Other Chinese famous actors:

这个库是610265158的face_landmark库的PyTorch实现,用户名是他的QQ号,赶紧去面基。

Introduction

The training and inference strategies are just copy of 610265158. WingLoss, Multi-layer feature concatenation, Headpose/Face classification assisted training are all used. The differences with 610265158 are:

  1. I trained the model with the Slim network. The computation cost with 160 input is 26.5M Flops.
  2. I trained the model with 300W-LP dataset.
  3. I added LK optical flow smoothing at inference stage.
  4. Original PyTorch, ONNX, MNN python inference code are included.
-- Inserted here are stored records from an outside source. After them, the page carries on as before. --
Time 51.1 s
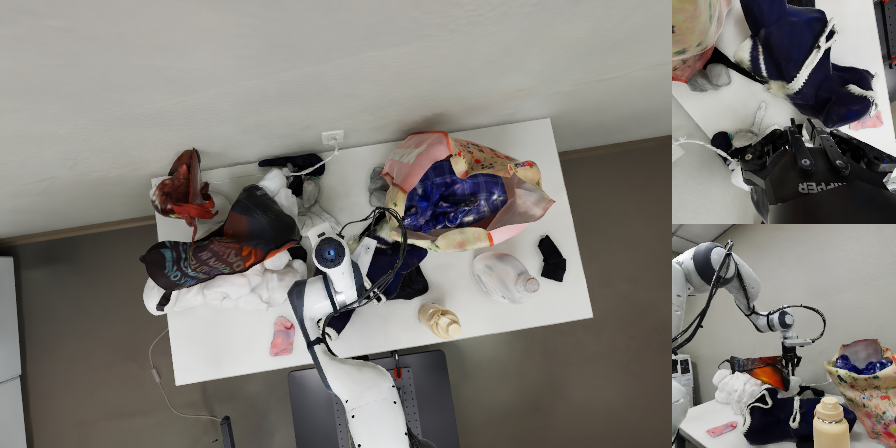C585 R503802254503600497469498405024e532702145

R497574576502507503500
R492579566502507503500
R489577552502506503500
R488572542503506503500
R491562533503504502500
训练和推理处理基本是抄上面那个人的。该用的策略都用了。不同点主要是用更轻量的Slim网络和用300W-LP训练模型。Slim网络的结构特别适合通过MNN在移动端上使用。光流跟踪主要是提升视觉稳定性。另外,工程提供了一个简易的人脸检测器来Demo效果,直接把 https://github.com/Linzaer/Ultra-Light-Fast-Generic-Face-Detector-1MB 这个库里的模型包装了一下就拿来用了。你们可以换成自己的。

Environment

  1. The code is tested on Windows 10. Linux should also be OK. Inference code should work on Mac OS, but Training... 兄弟别想不开。
  2. PyTorch 1.2.0.
  3. OpenCV 4.1.2.30.
  4. Python3

其它版本应该都问题不大,如果有问题,自行翻墙解决。

Train

Modify data_dir variable in make_json.py, and run it. It will generate train.json and val.json. The data_dir should be organized as:

├── 300VW
│   ├── 001_annot
│   ├── 002_annot
│       ....
├── 300W
│   ├── 01_Indoor
│   └── 02_Outdoor
├── AFW
│   └── afw
├── HELEN
│   ├── testset
│   └── trainset
├── IBUG
│   └── ibug
├── LFPW
│   ├── testset
│   └── trainset

Yes, the code above is also copied from 610265158.

Then run python train.py.

In my experience, the training is extremely slow, especially with the exploding balanced training sets. You can run recon_dataset.py before run python train.py to accelerate the training by reduce the size of the images.

这个recon_dataset.py的原理就是把图片裁一下,这样训练的时候读数据的时候能快一些。

I trained with about 4 hours per epoch on my RTX2060. Sad...

Demo

Run demo.py. Change the code as you need.

Others

谁如果训练出了效果更好的模型请分享一下,还有其它问题的话我们Issue见。